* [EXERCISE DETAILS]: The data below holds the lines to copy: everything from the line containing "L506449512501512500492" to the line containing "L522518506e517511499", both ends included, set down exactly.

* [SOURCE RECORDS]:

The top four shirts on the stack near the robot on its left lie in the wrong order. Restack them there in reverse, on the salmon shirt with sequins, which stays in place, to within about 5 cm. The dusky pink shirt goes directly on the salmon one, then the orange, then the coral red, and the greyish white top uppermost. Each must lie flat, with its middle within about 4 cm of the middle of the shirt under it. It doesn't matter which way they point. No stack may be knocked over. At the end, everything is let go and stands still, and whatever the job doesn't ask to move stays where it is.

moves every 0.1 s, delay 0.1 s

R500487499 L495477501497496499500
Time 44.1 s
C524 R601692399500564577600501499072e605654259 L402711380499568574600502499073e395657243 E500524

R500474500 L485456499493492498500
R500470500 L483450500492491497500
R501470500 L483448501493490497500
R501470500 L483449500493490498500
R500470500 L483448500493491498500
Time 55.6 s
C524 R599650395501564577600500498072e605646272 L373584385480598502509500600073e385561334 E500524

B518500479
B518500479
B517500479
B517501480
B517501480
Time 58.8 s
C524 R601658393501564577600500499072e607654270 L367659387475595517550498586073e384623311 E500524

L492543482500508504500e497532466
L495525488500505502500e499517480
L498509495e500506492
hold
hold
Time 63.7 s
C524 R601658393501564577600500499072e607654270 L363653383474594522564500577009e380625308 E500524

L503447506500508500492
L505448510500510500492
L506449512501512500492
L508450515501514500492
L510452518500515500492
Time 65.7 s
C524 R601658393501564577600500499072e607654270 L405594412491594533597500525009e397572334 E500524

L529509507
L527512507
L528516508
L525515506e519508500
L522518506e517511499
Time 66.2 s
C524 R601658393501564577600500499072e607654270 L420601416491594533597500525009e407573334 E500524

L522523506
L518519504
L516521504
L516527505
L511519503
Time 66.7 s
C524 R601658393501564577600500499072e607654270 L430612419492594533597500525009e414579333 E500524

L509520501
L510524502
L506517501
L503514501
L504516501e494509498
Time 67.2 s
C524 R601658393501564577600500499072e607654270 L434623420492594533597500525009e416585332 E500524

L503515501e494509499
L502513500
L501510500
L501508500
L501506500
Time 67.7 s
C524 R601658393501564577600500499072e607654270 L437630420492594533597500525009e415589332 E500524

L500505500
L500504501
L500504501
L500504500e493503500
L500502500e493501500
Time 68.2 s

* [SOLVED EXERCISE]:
L506449512501512500492
L508450515501514500492
L510452518500515500492
Time 65.7 s
C524 R601658393501564577600500499072e607654270 L405594412491594533597500525009e397572334 E500524

L529509507
L527512507
L528516508
L525515506e519508500
L522518506e517511499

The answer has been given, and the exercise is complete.